Quelques semaines avant la parution du quatrième tome de Asadora !, la nouvelle œuvre d’Urasawa, il faut bien admettre que, jusque-là, nous avons eu du mal à accrocher à ce nouveau projet de l’un des grands maîtres du manga contemporain…
Le lancement de Asadora !, la dernière série-fleuve de Naoki Urasawa, avait suscité bien des espoirs en nous, amoureux-fous de Monster et de 20th Century Boys, et quand même, admettons-le avec du recul, un peu déçus par Pluto et Billy Bat : seul au scénario après ses collaborations avec Takashi Nagasaki, le maître nous promettait une sorte de retour aux origines de son œuvre – ses charmantes histoires de jeunes sportives, les jeux olympiques de Tokyo de 1964 comme contexte – avec une approche de roman-feuilleton fleuve.
Si l’on n’avait aucun doute sur le talent d’Urasawa et de son équipe très professionnelle à « mettre en scène » (car avec Urasawa et ses récits très « cinématographiques », c’est bien de cela qu’il s’agit…) et dessiner tout cela avec le même souci de perfection que ses précédents mangas, c’est comme toujours au niveau du scénario que nous étions encore dubitatifs. Après un premier volume que l’on pouvait qualifier de mise en bouche, le second confirmait le principe de la « saga » : le portrait d’une jeune fille orpheline suite à une catastrophe naturelle luttant avec cette créativité et ce positivisme féminin qu’Urasawa a toujours célébré, devenant pilote d’avion, de ceux qui l’entourent – et sans doute, même si cela semblait encore être un second fil narratif discret, d’un jeune garçon bien déterminé à arriver quant à lui à rejoindre l’équipe olympique japonaise d’athlétisme… -, le tout nourri par les apparitions d’un mystérieux monstre marin renvoyant directement au mythologique Godzilla…

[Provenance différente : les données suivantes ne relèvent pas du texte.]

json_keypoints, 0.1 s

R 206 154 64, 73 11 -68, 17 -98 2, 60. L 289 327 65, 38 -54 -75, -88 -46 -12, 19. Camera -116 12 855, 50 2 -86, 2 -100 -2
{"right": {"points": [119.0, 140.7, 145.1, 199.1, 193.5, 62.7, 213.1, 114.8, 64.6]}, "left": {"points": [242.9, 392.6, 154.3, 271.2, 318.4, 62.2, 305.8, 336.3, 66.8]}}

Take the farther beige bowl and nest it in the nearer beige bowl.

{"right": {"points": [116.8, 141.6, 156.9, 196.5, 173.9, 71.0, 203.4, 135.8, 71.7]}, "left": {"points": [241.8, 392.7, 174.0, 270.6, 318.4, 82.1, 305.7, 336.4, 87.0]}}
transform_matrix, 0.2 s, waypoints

L’un des problèmes qui apparaissait au second tome, et qui s’aggrave encore dans ce troisième volume, c’était celui de la suspension d’incrédulité qui n’avait jusque là jamais été un problème chez Urasawa : même lorsqu’elles partaient dans des délires les plus science-fictionnels, ses histoires nous embarquaient parce que ses personnages restaient en permanence crédibles, et donc empathiques, et que les situations les plus folles étaient enracinées dans une sorte de réalisme qui les rendaient curieusement vraisemblables. Or, dans Asadora !, cet équilibre magique entre concepts hyper-« wtf » et bouleversante trivialité des protagonistes ne fonctionne plus.

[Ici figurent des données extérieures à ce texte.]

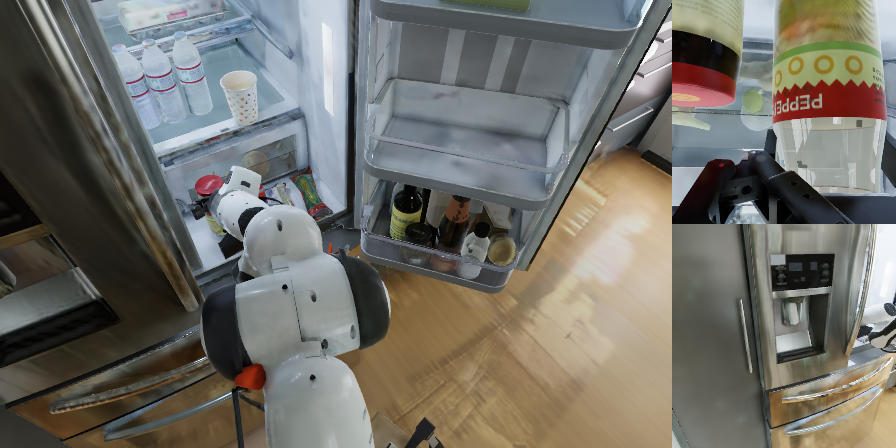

On avait déjà tiqué quant à la capacité de la toute petite Asa de passer totalement indemne émotionnellement à travers le désastre initial qui avait redéfini son existence, on avait un peu ricané – mauvais ça, le ricanement ! – quand elle avait appris à piloter et faire atterrir un avion en toute urgence, ou quand elle avait fait chanter un dangereux trafiquant de drogue. Dans ce troisième tome, on a bien du mal à avaler cette mission secrète confiée par le gouvernement japonais à un vieux pilote handicapé et à une jeune pilote sans brevet, justifiée (?) par la complète attention que doivent porter les militaires aux JO ! Et à partir du moment où on ne croit pas un instant à ce que Asadora ! nous raconte, comment pourrions-nous vibrer aux moindres mésaventures de ses protagonistes ?

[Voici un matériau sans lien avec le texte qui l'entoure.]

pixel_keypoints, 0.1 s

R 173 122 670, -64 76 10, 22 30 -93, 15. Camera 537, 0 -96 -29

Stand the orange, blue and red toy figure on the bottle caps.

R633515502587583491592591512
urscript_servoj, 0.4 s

Car le pire, ici, ce qui constitue la vraie déception de cette nouvelle œuvre d’Urasawa, c’est l’indifférence que nous ressentons face à ses personnages : alors que nous défendions bec et ongles le génie d’Urasawa face à ceux qui critiquaient ses scénarios jamais bien bouclés, en leur rétorquant que ce qui importait vraiment, c’était bien l’amour que nous ressentions pour ses héros, c’était les incroyables pics d’émotion qui apparaissaient, souvent de manière inattendue, au détour d’une page… nous sommes cette fois bien en mal d’affirmer la même chose !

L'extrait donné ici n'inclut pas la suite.